Quando arrivo nella sua casa di Villanova di Camposampiero nel padovano, Giuseppe Bassi, 105 anni, compiuti il 3 febbraio scorso, sta leggendo il giornale. Non capita tutti i giorni di incontrare un tale miracolo della natura. Un uomo che ti stringe la mano con ancora una tale foga addosso.
Le braccia spalancate che agguantano le pagine e quel volto immerso tra la carta, dipingono un’immagine che mai si vorrebbe vedere annacquare. E non posso pensare di raccontare la sua vita con i colori dell’acquarello perché per quegli anni lontani devo usare soprattutto il nero: la prigionia, la sofferenza, il dolore, la tragedia. Colore che lui – uno degli ultimi, se non l’ultimo per davvero, sopravvissuti italiani ai gulag russi – dopo la liberazione, ha intonso e amalgamato con i colori dell’ocra, dell’oro e dell’argento, e della sua vita ne ha fatto un capolavoro.
Due figli, Carlo e Alberta; tre nipoti.
Benedetta, pensate, che sta in questi stessi metri quadri, è nata, dopo 100 anni, il giorno prima del nonno. Qui sotto lo stesso tetto.
La vita che scorre, l’una il prolungamento dell’altra.
Gigante negli anni, minuto nel fisico, ancora per colazione ogni mattina rigorosamente beve latte e Nesquik con sbriciolati dentro otto biscotti. Appena entro nel salone, si alza, balza in piedi, mi accoglie.
Fatto prigioniero dalle truppe russe e deportato nei campi di concentramento, in prigionia ci rimase 42 mesi, dal 24 dicembre 1942 al 7 luglio 1946 passando per i campi di Tambov, Oranki, Suzdal, Vladimir, Odessa e San Valentino.
E questa è la mia intervista uscita su Libero

La prima domanda sorge quasi spontanea. 

Ma dove la trova la forza a 105 anni? 

“I 105 non li sento come peso. Si affronta la vita in modo normale, come si era vissuti prima, si continua a vivere con quella normalità”. 

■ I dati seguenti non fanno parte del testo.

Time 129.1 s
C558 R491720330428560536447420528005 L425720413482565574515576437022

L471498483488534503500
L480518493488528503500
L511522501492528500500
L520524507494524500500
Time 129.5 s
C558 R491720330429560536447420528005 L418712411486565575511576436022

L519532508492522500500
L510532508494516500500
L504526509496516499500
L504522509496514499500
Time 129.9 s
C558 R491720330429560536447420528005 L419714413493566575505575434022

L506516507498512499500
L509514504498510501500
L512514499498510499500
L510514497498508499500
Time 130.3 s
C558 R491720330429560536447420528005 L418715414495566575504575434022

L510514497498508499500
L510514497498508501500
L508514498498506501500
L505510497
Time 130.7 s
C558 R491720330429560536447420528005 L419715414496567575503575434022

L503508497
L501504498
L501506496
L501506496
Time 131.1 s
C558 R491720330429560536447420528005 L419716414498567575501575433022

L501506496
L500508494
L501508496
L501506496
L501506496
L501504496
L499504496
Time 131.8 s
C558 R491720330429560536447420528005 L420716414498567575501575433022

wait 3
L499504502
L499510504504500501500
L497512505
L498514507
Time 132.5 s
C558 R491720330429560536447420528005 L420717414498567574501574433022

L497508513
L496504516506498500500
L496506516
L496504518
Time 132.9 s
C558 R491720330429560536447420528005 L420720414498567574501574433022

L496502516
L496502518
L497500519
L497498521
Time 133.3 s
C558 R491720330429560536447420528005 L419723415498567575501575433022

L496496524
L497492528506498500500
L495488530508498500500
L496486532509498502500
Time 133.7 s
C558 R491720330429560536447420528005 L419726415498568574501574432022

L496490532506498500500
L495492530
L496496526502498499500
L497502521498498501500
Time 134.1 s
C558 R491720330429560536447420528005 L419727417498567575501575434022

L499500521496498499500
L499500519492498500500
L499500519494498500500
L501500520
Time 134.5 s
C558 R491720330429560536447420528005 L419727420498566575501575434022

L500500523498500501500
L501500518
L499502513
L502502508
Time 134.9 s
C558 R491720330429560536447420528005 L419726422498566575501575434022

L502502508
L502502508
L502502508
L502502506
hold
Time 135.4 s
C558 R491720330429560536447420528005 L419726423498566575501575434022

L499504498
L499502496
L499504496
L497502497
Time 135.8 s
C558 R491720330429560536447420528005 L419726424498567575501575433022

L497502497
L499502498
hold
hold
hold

Bassi, una vita tanto normale non direi, ha fatto la campagna di Russia…

“Sì, ho fatto il mio dovere di militare, ero sottotenente e ne sono uscito vivo”. 

Quando capì che l’avrebbero spedita in Russia? 

“Ma in realtà sono stato io. Ricordo che il 3 febbraio 1942 incontrai un vecchio maresciallo della caserma di Padova. Aveva in mano un foglietto: stava arruolando qualche soldato per andare in un reggimento che sarebbe partito per la Russia. Allora gli ho detto che mettesse in nota anche me perché volevo essere come tutti gli altri. La sera quando tornai a casa raccontai a mio padre il fatto e lui mi disse: se questa è la tua volontà”. 

E poi cosa accadde? Come è finito nei campi di concentramento? 

“A dicembre arrivò la chiamata. Noi eravamo in linea sul Don, vede qui da questa cartina… dal fronte del Don fino alla valle di Arbusowka, la valle della morte, nei giorni precedenti si era scatenata l’offensiva russa e qui mi hanno fatto prigioniero”. 

Che giorno era?

“Era la Vigilia di Natale del 1942”. 

Le va di raccontarci come l’hanno presa. 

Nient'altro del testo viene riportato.